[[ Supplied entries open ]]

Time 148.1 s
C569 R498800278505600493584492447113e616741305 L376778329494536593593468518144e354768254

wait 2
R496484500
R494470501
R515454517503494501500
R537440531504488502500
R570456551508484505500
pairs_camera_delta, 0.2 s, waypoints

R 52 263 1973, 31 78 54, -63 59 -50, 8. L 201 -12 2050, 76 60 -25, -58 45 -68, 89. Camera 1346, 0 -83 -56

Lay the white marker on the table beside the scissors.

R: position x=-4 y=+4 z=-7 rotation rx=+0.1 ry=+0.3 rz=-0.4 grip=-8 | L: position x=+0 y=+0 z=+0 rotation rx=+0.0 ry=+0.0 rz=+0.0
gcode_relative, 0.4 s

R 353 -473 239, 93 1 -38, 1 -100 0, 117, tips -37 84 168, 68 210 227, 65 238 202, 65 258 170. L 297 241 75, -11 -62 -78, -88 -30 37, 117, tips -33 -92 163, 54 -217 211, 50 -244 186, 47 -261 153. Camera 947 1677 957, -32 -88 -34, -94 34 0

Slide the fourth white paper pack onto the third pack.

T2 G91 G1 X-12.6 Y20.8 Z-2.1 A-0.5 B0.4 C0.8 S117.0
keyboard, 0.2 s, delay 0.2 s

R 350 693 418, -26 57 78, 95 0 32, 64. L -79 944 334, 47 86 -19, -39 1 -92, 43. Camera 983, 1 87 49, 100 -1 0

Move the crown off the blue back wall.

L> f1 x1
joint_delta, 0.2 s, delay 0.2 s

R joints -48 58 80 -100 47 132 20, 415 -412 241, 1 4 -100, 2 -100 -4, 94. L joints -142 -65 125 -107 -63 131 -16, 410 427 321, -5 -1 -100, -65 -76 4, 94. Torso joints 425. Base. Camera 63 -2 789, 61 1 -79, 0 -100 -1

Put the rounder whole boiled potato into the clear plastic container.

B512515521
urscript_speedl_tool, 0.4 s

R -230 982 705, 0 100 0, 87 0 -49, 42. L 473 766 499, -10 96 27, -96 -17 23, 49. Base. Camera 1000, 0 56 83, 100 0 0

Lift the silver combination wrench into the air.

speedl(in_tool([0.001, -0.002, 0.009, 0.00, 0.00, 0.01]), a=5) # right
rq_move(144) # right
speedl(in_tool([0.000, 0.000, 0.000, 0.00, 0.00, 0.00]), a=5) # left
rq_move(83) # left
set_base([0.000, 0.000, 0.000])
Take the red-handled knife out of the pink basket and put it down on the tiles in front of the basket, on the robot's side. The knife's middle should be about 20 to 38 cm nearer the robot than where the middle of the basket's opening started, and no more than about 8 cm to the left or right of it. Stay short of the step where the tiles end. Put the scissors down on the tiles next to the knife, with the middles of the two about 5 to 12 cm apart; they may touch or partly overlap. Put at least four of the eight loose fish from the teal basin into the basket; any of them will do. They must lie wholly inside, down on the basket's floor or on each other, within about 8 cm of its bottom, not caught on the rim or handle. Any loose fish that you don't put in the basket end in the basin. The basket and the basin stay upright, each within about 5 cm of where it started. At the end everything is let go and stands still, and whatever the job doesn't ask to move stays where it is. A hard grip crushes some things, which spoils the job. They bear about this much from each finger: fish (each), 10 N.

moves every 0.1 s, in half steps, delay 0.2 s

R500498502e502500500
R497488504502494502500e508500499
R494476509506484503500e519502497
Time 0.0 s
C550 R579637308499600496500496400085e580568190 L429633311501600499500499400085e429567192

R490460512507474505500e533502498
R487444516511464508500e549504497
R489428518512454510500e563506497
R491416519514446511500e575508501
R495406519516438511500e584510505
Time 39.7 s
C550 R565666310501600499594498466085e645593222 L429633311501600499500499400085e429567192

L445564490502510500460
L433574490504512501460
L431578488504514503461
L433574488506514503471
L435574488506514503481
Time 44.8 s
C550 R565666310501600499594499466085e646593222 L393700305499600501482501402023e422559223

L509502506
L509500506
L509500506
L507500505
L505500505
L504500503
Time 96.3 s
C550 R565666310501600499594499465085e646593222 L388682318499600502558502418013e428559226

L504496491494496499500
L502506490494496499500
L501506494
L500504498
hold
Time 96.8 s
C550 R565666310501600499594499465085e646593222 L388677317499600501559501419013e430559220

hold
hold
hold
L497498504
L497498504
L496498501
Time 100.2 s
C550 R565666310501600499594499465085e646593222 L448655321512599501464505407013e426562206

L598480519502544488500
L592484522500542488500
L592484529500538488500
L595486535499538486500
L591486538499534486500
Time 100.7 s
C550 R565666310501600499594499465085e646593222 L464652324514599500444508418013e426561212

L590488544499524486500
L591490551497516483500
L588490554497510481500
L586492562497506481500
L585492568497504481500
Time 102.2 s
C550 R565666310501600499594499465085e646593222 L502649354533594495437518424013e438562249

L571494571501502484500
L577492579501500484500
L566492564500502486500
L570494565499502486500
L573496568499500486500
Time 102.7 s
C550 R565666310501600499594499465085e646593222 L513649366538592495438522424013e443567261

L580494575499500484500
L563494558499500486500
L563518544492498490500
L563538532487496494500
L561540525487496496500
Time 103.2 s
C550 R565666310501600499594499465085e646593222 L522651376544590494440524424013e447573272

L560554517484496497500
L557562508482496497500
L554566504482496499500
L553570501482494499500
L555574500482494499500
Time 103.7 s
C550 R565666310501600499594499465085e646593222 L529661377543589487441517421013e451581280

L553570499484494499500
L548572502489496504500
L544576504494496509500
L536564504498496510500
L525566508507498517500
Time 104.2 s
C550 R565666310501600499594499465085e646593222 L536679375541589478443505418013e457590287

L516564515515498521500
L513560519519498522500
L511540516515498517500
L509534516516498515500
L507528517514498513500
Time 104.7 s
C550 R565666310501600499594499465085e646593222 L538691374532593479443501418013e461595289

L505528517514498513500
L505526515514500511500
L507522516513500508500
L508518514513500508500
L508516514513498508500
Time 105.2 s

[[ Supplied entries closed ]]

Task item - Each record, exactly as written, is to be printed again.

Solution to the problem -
Time 148.1 s
C569 R498800278505600493584492447113e616741305 L376778329494536593593468518144e354768254

wait 2
R496484500
R494470501
R515454517503494501500
R537440531504488502500
R570456551508484505500
pairs_camera_delta, 0.2 s, waypoints

R 52 263 1973, 31 78 54, -63 59 -50, 8. L 201 -12 2050, 76 60 -25, -58 45 -68, 89. Camera 1346, 0 -83 -56

Lay the white marker on the table beside the scissors.

R: position x=-4 y=+4 z=-7 rotation rx=+0.1 ry=+0.3 rz=-0.4 grip=-8 | L: position x=+0 y=+0 z=+0 rotation rx=+0.0 ry=+0.0 rz=+0.0
gcode_relative, 0.4 s

R 353 -473 239, 93 1 -38, 1 -100 0, 117, tips -37 84 168, 68 210 227, 65 238 202, 65 258 170. L 297 241 75, -11 -62 -78, -88 -30 37, 117, tips -33 -92 163, 54 -217 211, 50 -244 186, 47 -261 153. Camera 947 1677 957, -32 -88 -34, -94 34 0

Slide the fourth white paper pack onto the third pack.

T2 G91 G1 X-12.6 Y20.8 Z-2.1 A-0.5 B0.4 C0.8 S117.0
keyboard, 0.2 s, delay 0.2 s

R 350 693 418, -26 57 78, 95 0 32, 64. L -79 944 334, 47 86 -19, -39 1 -92, 43. Camera 983, 1 87 49, 100 -1 0

Move the crown off the blue back wall.

L> f1 x1
joint_delta, 0.2 s, delay 0.2 s

R joints -48 58 80 -100 47 132 20, 415 -412 241, 1 4 -100, 2 -100 -4, 94. L joints -142 -65 125 -107 -63 131 -16, 410 427 321, -5 -1 -100, -65 -76 4, 94. Torso joints 425. Base. Camera 63 -2 789, 61 1 -79, 0 -100 -1

Put the rounder whole boiled potato into the clear plastic container.

B512515521
urscript_speedl_tool, 0.4 s

R -230 982 705, 0 100 0, 87 0 -49, 42. L 473 766 499, -10 96 27, -96 -17 23, 49. Base. Camera 1000, 0 56 83, 100 0 0

Lift the silver combination wrench into the air.

speedl(in_tool([0.001, -0.002, 0.009, 0.00, 0.00, 0.01]), a=5) # right
rq_move(144) # right
speedl(in_tool([0.000, 0.000, 0.000, 0.00, 0.00, 0.00]), a=5) # left
rq_move(83) # left
set_base([0.000, 0.000, 0.000])
Take the red-handled knife out of the pink basket and put it down on the tiles in front of the basket, on the robot's side. The knife's middle should be about 20 to 38 cm nearer the robot than where the middle of the basket's opening started, and no more than about 8 cm to the left or right of it. Stay short of the step where the tiles end. Put the scissors down on the tiles next to the knife, with the middles of the two about 5 to 12 cm apart; they may touch or partly overlap. Put at least four of the eight loose fish from the teal basin into the basket; any of them will do. They must lie wholly inside, down on the basket's floor or on each other, within about 8 cm of its bottom, not caught on the rim or handle. Any loose fish that you don't put in the basket end in the basin. The basket and the basin stay upright, each within about 5 cm of where it started. At the end everything is let go and stands still, and whatever the job doesn't ask to move stays where it is. A hard grip crushes some things, which spoils the job. They bear about this much from each finger: fish (each), 10 N.

moves every 0.1 s, in half steps, delay 0.2 s

R500498502e502500500
R497488504502494502500e508500499
R494476509506484503500e519502497
Time 0.0 s
C550 R579637308499600496500496400085e580568190 L429633311501600499500499400085e429567192

R490460512507474505500e533502498
R487444516511464508500e549504497
R489428518512454510500e563506497
R491416519514446511500e575508501
R495406519516438511500e584510505
Time 39.7 s
C550 R565666310501600499594498466085e645593222 L429633311501600499500499400085e429567192

L445564490502510500460
L433574490504512501460
L431578488504514503461
L433574488506514503471
L435574488506514503481
Time 44.8 s
C550 R565666310501600499594499466085e646593222 L393700305499600501482501402023e422559223

L509502506
L509500506
L509500506
L507500505
L505500505
L504500503
Time 96.3 s
C550 R565666310501600499594499465085e646593222 L388682318499600502558502418013e428559226

L504496491494496499500
L502506490494496499500
L501506494
L500504498
hold
Time 96.8 s
C550 R565666310501600499594499465085e646593222 L388677317499600501559501419013e430559220

hold
hold
hold
L497498504
L497498504
L496498501
Time 100.2 s
C550 R565666310501600499594499465085e646593222 L448655321512599501464505407013e426562206

L598480519502544488500
L592484522500542488500
L592484529500538488500
L595486535499538486500
L591486538499534486500
Time 100.7 s
C550 R565666310501600499594499465085e646593222 L464652324514599500444508418013e426561212

L590488544499524486500
L591490551497516483500
L588490554497510481500
L586492562497506481500
L585492568497504481500
Time 102.2 s
C550 R565666310501600499594499465085e646593222 L502649354533594495437518424013e438562249

L571494571501502484500
L577492579501500484500
L566492564500502486500
L570494565499502486500
L573496568499500486500
Time 102.7 s
C550 R565666310501600499594499465085e646593222 L513649366538592495438522424013e443567261

L580494575499500484500
L563494558499500486500
L563518544492498490500
L563538532487496494500
L561540525487496496500
Time 103.2 s
C550 R565666310501600499594499465085e646593222 L522651376544590494440524424013e447573272

L560554517484496497500
L557562508482496497500
L554566504482496499500
L553570501482494499500
L555574500482494499500
Time 103.7 s
C550 R565666310501600499594499465085e646593222 L529661377543589487441517421013e451581280

L553570499484494499500
L548572502489496504500
L544576504494496509500
L536564504498496510500
L525566508507498517500
Time 104.2 s
C550 R565666310501600499594499465085e646593222 L536679375541589478443505418013e457590287

L516564515515498521500
L513560519519498522500
L511540516515498517500
L509534516516498515500
L507528517514498513500
Time 104.7 s
C550 R565666310501600499594499465085e646593222 L538691374532593479443501418013e461595289

L505528517514498513500
L505526515514500511500
L507522516513500508500
L508518514513500508500
L508516514513498508500
Time 105.2 s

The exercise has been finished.